Apache summer
by
Author unknown
Chapter One.
Western Texas, 1870 ~ ~ Look, Lieutenant! Fire, rising high to our
left!' Jamie Slater reined in his roan stallion. With penetrating
silver-gray eyes he stared east, where Sergeant Monahah was pointing.
Across the sand and the sagebrush and the dry dunes, smoke could indeed
be seen, billowing up in black and gray bursts. Tendrils of flame, like
undulating red ribbons, waved through the growing wall of smoke.
'Injuns!' Monahan breathed.
To Jamie's fight, Jon Red Feather stiffened. Jamie turned toward him.
The half-breed Blackfoot was a long way from home, but he was still one
of the best Indian scouts around. He was a tall, striking man with
green-gold eyes and strong, arresting features. Thanks to a wealthy
white grandfather, Jon Red Feather had received a remarkable education,
going as far as Oxford in England.
Jamie knew that Jon resented the ready assumption that trouble meant
Indians, even though he admitted readily to Jamie that trouble was
coming, big trouble. The Apache hated the white man, the Comanche
despised him, and Jamie was convinced that the great Sioux Nation was
destined to fight in a big way for all the land that had been grabbed by
the hungry settlers.
Through Jon, Jamie had come to know the Comanche well. He didn't make
the mistake of considering the Comanche to be docile, but, on the other
hand, he'd never known a Comanche to lie or to give him any double-talk.
'Let's see what's going on,' Jamie said quietly. He rose high in his
saddle and looked over the line of forty-two men presently under his
command.
'Forward, Sergeant. We ride east. And by the look of things, we'd best
hurry.'
Sergeant Monahah repeated his order, calling out harshly and demanding
haste.
Jamie flicked his reins against the roan's shoulders, and the animal
took flight with grace and ease. His name was Lucifer, and it fitted the
animal well. He was wild--and remarkable.

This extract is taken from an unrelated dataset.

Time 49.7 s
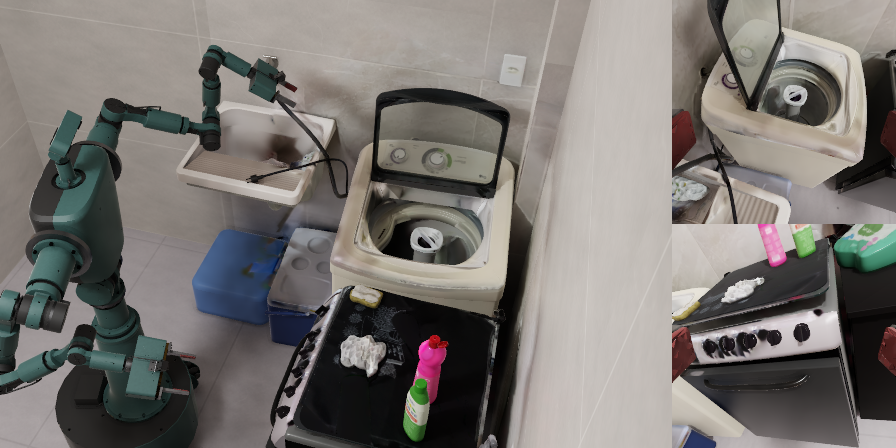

That was one thing about the U. S. Cavalry, Jamie reckoned as they raced
toward the slope of the dune that led to the rise of smoke. They offered
a man good horses. He hadn't had that pleasure in the Confederate
cavalry.
When the Confederacy had been slowly beaten into her grave, there hadn't
been many mounts left. But the war had been over for almost five years
now.
Jamie was wearing a blue uniform, the same type he'd spent years of his
life shooting at. No one, least of all his brothers, had believed he
would last a day in the U. S. Cavalry, not after the war.
But they had been wrong. Many of the men he was serving with hadn't even
been in the war, and frankly, he understood soldiers a whole lot better
than he did politicians and carpetbaggers.